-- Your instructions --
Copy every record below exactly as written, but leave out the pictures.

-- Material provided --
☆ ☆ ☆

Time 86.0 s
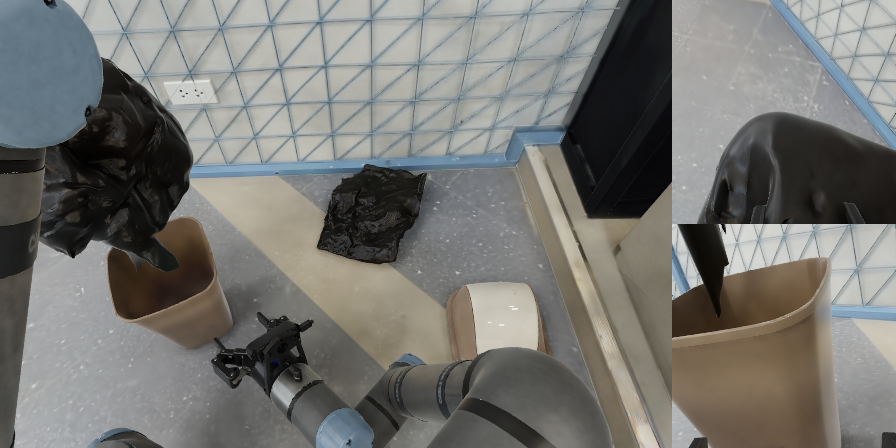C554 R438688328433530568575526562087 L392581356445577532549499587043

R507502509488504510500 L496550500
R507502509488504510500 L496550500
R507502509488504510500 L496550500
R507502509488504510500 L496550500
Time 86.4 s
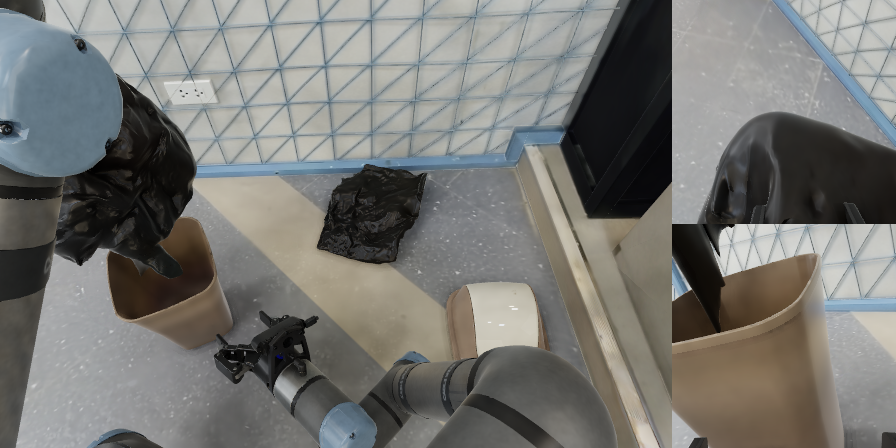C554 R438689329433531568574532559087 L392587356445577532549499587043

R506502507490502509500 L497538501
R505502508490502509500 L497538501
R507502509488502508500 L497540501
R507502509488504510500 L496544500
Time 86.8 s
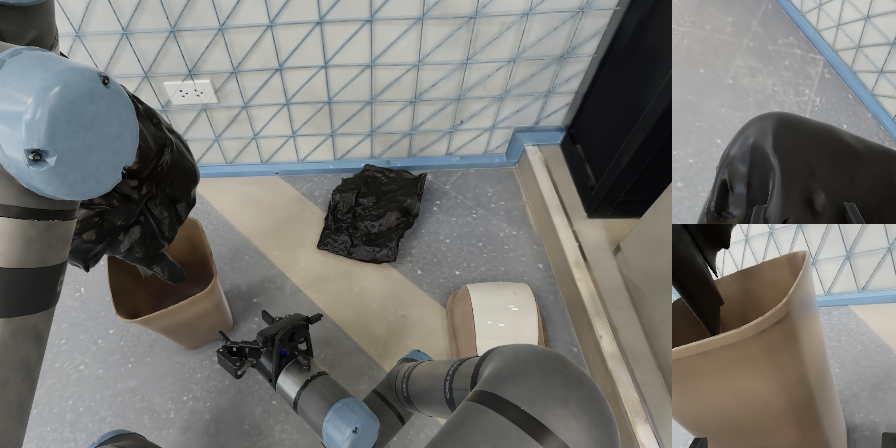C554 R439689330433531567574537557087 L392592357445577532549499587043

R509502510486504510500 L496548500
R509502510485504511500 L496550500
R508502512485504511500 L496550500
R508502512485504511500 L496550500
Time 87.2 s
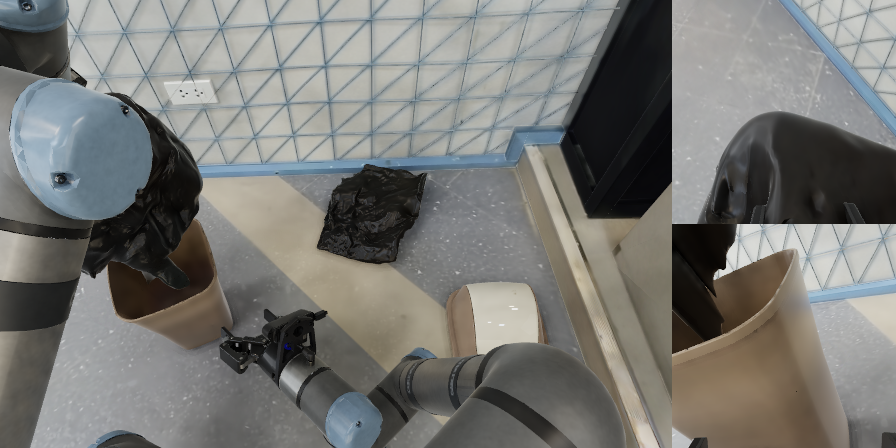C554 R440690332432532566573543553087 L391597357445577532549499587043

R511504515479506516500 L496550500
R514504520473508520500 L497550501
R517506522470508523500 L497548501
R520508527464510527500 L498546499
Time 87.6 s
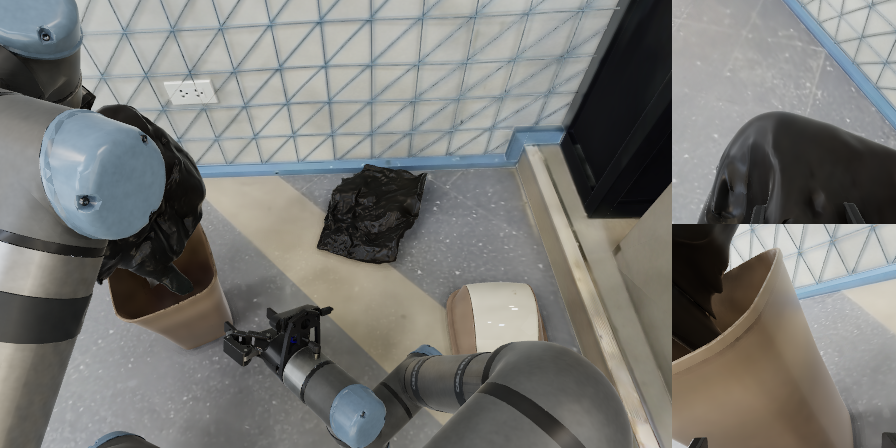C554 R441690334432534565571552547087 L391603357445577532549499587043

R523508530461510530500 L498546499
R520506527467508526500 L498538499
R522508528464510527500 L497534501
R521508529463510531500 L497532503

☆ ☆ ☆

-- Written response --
Time 86.0 s
C554 R438688328433530568575526562087 L392581356445577532549499587043

R507502509488504510500 L496550500
R507502509488504510500 L496550500
R507502509488504510500 L496550500
R507502509488504510500 L496550500
Time 86.4 s
C554 R438689329433531568574532559087 L392587356445577532549499587043

R506502507490502509500 L497538501
R505502508490502509500 L497538501
R507502509488502508500 L497540501
R507502509488504510500 L496544500
Time 86.8 s
C554 R439689330433531567574537557087 L392592357445577532549499587043

R509502510486504510500 L496548500
R509502510485504511500 L496550500
R508502512485504511500 L496550500
R508502512485504511500 L496550500
Time 87.2 s
C554 R440690332432532566573543553087 L391597357445577532549499587043

R511504515479506516500 L496550500
R514504520473508520500 L497550501
R517506522470508523500 L497548501
R520508527464510527500 L498546499
Time 87.6 s
C554 R441690334432534565571552547087 L391603357445577532549499587043

R523508530461510530500 L498546499
R520506527467508526500 L498538499
R522508528464510527500 L497534501
R521508529463510531500 L497532503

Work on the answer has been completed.